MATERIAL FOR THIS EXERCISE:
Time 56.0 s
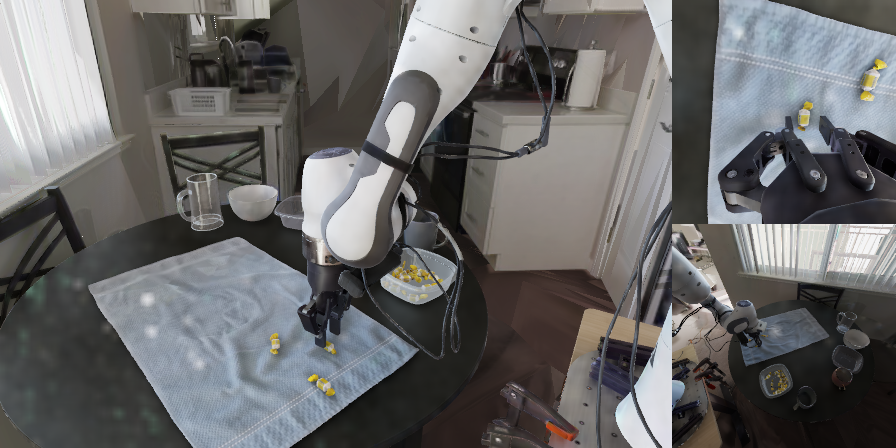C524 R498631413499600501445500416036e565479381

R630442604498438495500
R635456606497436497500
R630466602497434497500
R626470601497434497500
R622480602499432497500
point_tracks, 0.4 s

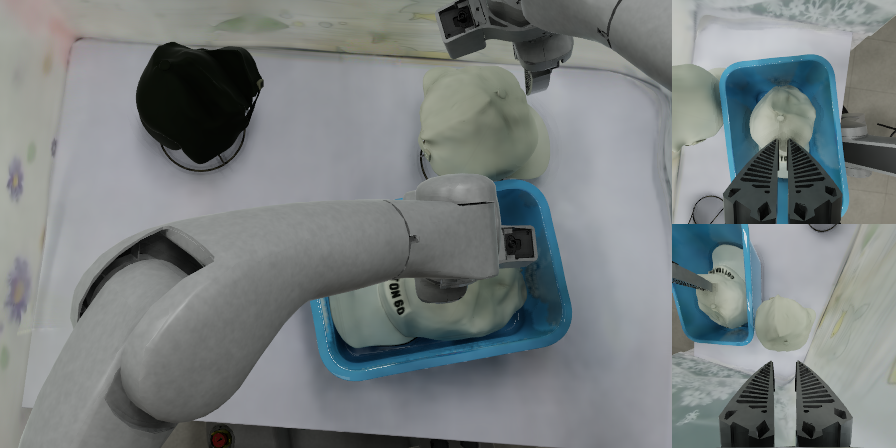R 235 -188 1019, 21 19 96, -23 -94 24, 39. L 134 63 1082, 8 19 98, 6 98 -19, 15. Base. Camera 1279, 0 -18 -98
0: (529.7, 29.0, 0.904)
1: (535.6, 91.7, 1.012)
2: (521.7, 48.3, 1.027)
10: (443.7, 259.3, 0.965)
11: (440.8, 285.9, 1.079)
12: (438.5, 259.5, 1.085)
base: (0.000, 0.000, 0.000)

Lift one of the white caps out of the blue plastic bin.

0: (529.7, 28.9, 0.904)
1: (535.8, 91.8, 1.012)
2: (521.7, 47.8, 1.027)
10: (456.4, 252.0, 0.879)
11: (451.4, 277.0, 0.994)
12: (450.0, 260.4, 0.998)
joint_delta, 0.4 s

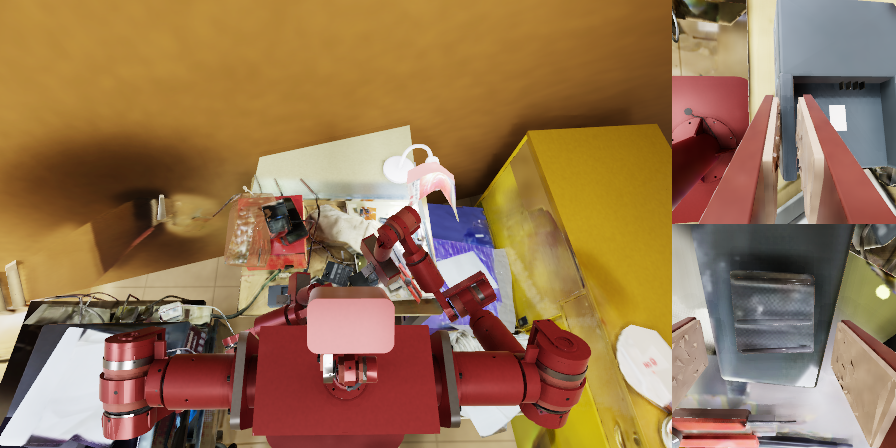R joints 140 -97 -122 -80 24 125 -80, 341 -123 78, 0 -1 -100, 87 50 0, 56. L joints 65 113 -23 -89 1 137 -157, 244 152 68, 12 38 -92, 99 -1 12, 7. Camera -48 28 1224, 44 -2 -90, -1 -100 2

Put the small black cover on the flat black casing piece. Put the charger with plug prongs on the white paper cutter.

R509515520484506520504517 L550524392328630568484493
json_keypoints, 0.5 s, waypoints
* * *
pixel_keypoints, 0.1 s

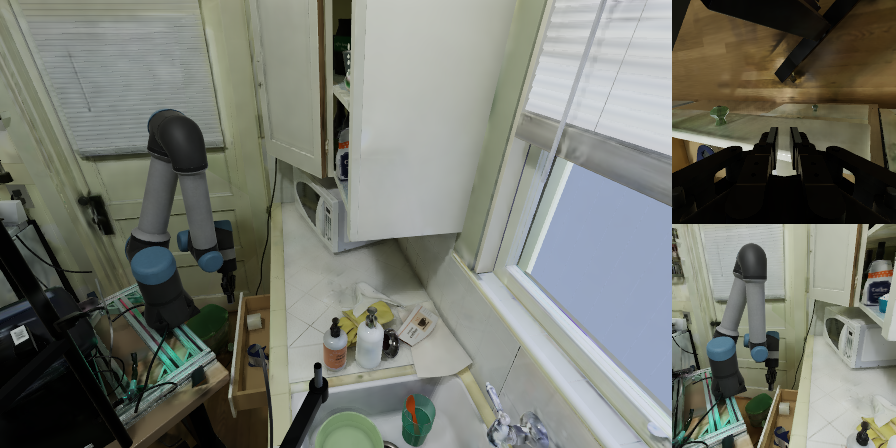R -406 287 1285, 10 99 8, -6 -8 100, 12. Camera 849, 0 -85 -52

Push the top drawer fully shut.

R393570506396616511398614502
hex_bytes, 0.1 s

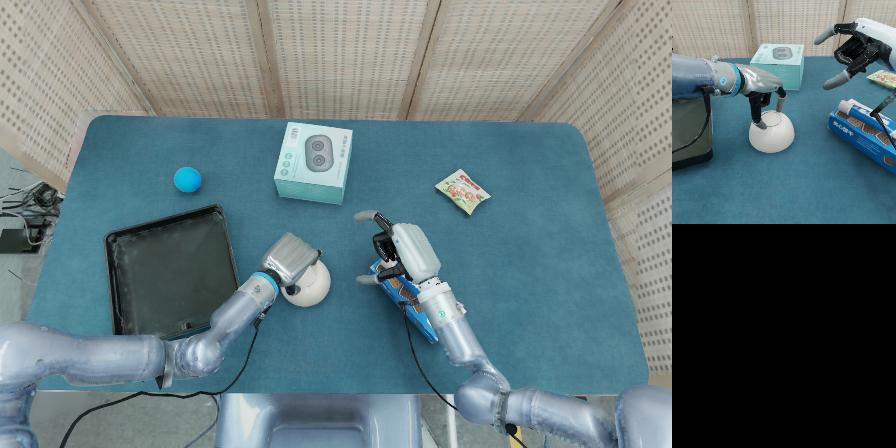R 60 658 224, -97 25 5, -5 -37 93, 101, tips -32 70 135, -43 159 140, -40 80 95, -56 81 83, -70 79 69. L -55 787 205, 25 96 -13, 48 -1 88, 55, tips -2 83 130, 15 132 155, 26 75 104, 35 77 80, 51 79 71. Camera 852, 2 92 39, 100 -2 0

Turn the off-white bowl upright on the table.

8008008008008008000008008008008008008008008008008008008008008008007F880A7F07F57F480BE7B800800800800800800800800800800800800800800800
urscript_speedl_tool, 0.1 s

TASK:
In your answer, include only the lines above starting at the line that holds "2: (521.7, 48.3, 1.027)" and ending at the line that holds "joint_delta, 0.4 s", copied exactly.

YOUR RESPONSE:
2: (521.7, 48.3, 1.027)
10: (443.7, 259.3, 0.965)
11: (440.8, 285.9, 1.079)
12: (438.5, 259.5, 1.085)
base: (0.000, 0.000, 0.000)

Lift one of the white caps out of the blue plastic bin.

0: (529.7, 28.9, 0.904)
1: (535.8, 91.8, 1.012)
2: (521.7, 47.8, 1.027)
10: (456.4, 252.0, 0.879)
11: (451.4, 277.0, 0.994)
12: (450.0, 260.4, 0.998)
joint_delta, 0.4 s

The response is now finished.